PART FOUR

[The fiddler plays his "Fugue."]

† July 20, 1846

I once drank with an auctioneer who remarked that there's often a sad story involved when an old toy is found in good condition.

[He prepares and sips another drink. This is an uncomfortably long and uncertain break.]

When our merry band of pie-oh-neeeeers did reach the Continental Divide, a rider I had sent ahead met them with a letter I had written in my own hand.

At this point, they were known as the "Boggs Company" as the newly elected Captain was Lilburn Boggs—the former governor of Missouri who had survived mysterious bullet wounds to the face, skull, and throat after he issued the Extermination Order, expelling members of the Church of Jesus Christ of Latter-day Saints from the State of Missouri. His own brother, a physician, pronounced him dead and an obituary ran in all the papers, but he somehow served out the remainder of his term and lived another 22 years thereafter.

Despite all practical advice I can offer from my extensive experience, I would have said this to anyone traveling with Boggs that summer: the man clearly had Divine Protection—in just what form is open to interpretation, but SOMEONE was looking out for him!

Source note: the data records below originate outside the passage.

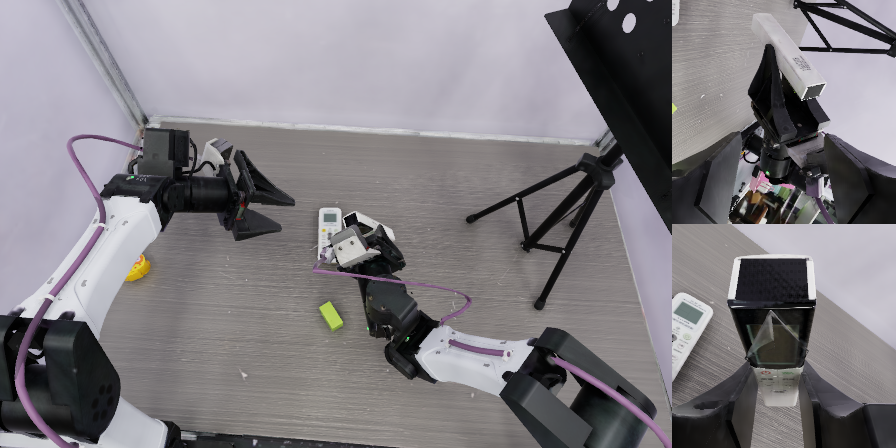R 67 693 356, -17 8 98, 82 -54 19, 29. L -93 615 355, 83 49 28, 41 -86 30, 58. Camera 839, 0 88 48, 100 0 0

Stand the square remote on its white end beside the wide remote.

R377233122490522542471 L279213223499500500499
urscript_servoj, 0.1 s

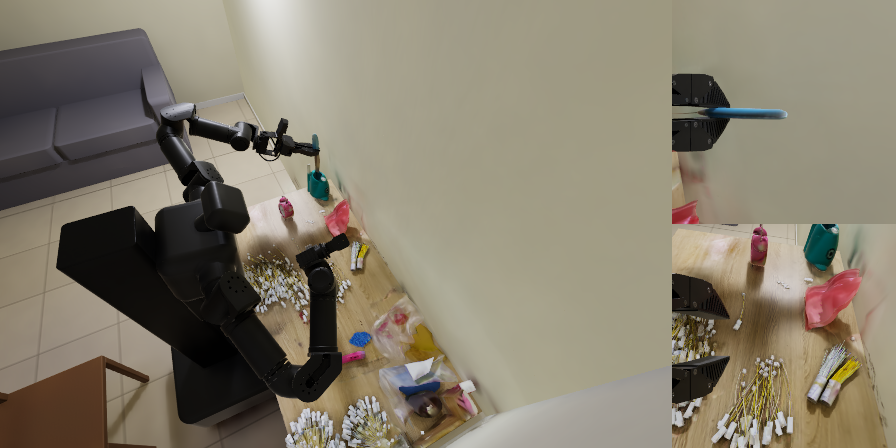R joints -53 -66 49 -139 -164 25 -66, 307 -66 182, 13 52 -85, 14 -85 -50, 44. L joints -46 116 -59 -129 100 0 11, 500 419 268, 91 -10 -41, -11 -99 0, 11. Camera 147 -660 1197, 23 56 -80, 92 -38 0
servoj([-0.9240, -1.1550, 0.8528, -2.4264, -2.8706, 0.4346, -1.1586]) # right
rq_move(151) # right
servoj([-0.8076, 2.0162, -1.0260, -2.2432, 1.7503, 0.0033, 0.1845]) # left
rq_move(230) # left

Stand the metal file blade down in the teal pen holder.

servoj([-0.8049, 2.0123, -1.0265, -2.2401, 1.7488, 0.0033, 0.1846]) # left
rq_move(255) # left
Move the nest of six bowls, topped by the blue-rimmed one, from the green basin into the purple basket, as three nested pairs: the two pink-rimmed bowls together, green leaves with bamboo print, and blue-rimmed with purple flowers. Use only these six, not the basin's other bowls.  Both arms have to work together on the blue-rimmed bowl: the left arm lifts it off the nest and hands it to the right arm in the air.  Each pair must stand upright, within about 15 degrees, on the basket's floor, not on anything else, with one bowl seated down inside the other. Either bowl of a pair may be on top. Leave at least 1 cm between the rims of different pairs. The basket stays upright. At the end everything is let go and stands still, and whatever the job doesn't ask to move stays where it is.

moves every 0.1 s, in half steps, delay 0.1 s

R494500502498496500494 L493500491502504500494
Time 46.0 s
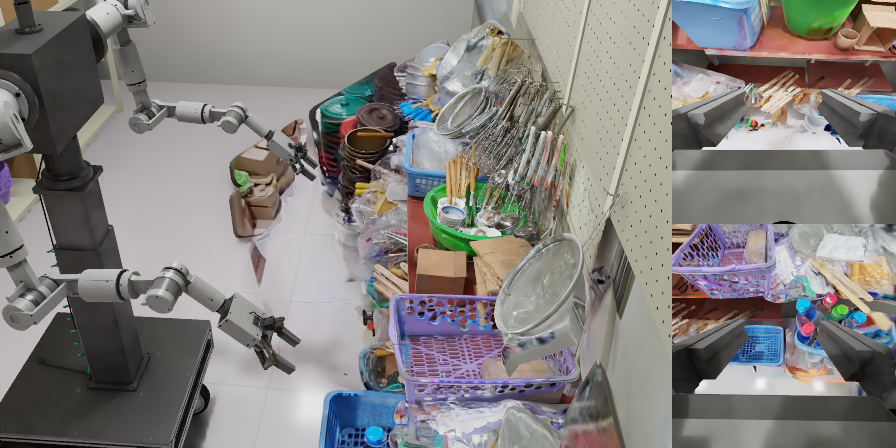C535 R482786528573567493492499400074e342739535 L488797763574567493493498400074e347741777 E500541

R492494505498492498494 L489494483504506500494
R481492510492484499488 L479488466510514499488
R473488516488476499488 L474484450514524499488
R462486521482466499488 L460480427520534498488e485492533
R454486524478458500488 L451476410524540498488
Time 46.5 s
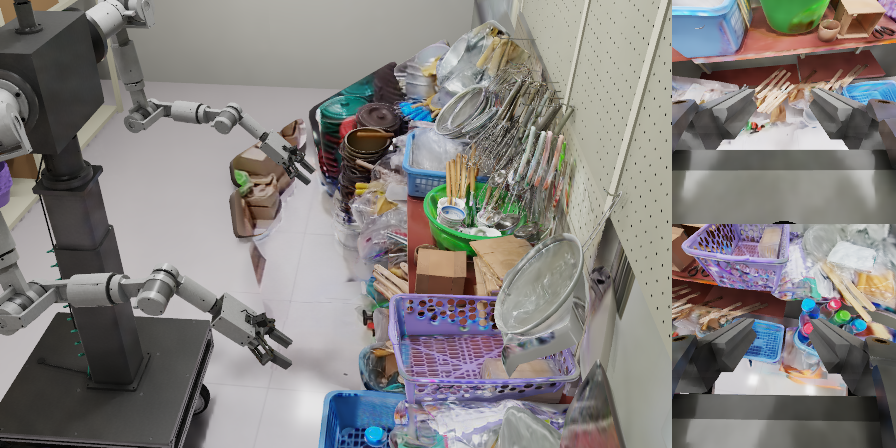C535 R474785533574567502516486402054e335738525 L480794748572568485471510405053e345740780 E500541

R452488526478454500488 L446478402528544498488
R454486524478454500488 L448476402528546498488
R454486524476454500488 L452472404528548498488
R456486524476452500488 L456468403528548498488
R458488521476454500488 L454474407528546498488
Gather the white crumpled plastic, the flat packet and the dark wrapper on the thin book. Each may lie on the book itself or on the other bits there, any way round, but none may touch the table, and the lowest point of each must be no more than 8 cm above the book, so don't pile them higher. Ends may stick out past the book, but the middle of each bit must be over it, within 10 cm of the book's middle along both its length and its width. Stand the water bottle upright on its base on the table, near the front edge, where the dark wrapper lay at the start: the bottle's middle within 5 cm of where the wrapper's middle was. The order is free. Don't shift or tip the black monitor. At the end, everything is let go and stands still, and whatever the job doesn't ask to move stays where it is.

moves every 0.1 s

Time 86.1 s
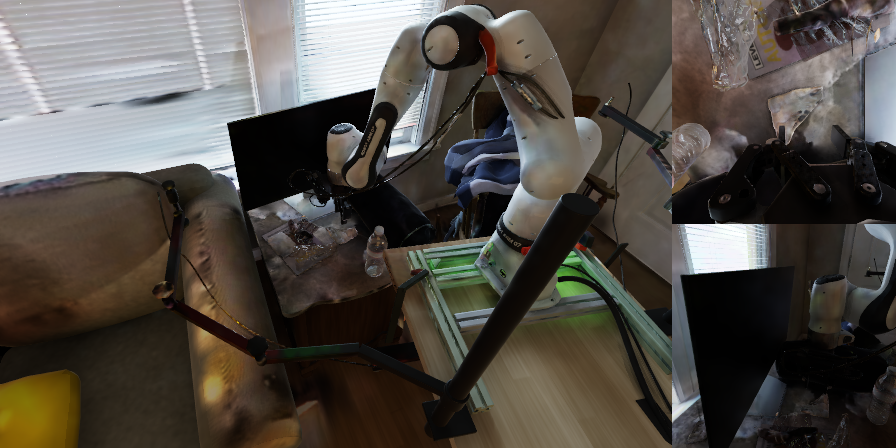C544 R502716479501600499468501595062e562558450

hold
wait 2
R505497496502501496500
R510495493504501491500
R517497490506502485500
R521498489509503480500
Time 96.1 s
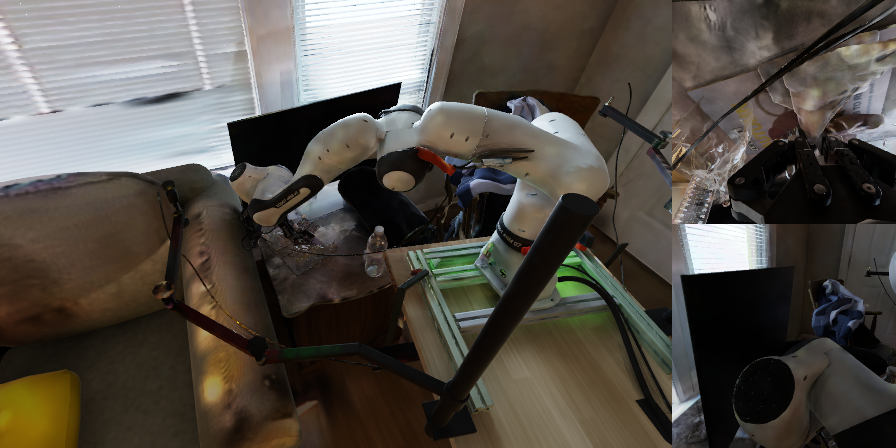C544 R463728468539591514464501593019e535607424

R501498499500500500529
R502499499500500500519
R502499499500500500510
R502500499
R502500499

My open letter was handed directly to the former governor, clearly informing him and anyone else who cared to read that I would be on hand when they reached Fort Bridger. Nevertheless, Lilburn Boggs and his kin took the older Fort Hall route.

Not mine.

[He pauses.]

The Donner Party was born and baptized at the Continental Divide.

[He drinks for a little while.]

Meanwhile, I was waiting at Fort Bridger where gossip had reached me regarding a letter of another nature entirely. It would, in fact, be years before I truly learned of the letter's contents, but...Well, here is what it said. Notice that while Sutter could talk with the best of them, his orthography in the English language was somewhat lacking:

I like to be hospitable, but I am very glad when Capt. Hastings is gone, because he makes me a disagreeable situation, and I don't like to tell him to leave, particular as it is only a few days longer...perhaps nobody will see him here again, as his life will be in danger about his book, making out California a paridise [sic], even some of the Emigrants in the Valley, threatened his life, and by his imprudent writing he made himself the enemy of the Country people.

Now, Dear Reader, rest assured no one had threatened my life in California. And, of course, as it turned out, even I couldn't oversell California, so John Sutter was wrong on that account. However...I had been pushed out—and through no actions of my own. Timing...timing and the womanish chatter of ill-informed men had done me in before the Donner Party even existed. Sutter wanted no part of me.

And even that did not matter much:

During the Gold Rush of '49 yet four years away, Sutter's son arrived from Switzerland and outdid us all, underselling his own father in his ruthless bid to build a city he named Sacramento—just down the road from Sutterville, from his very own father's El Dorado.

That, truly, was the shortcut I'd missed.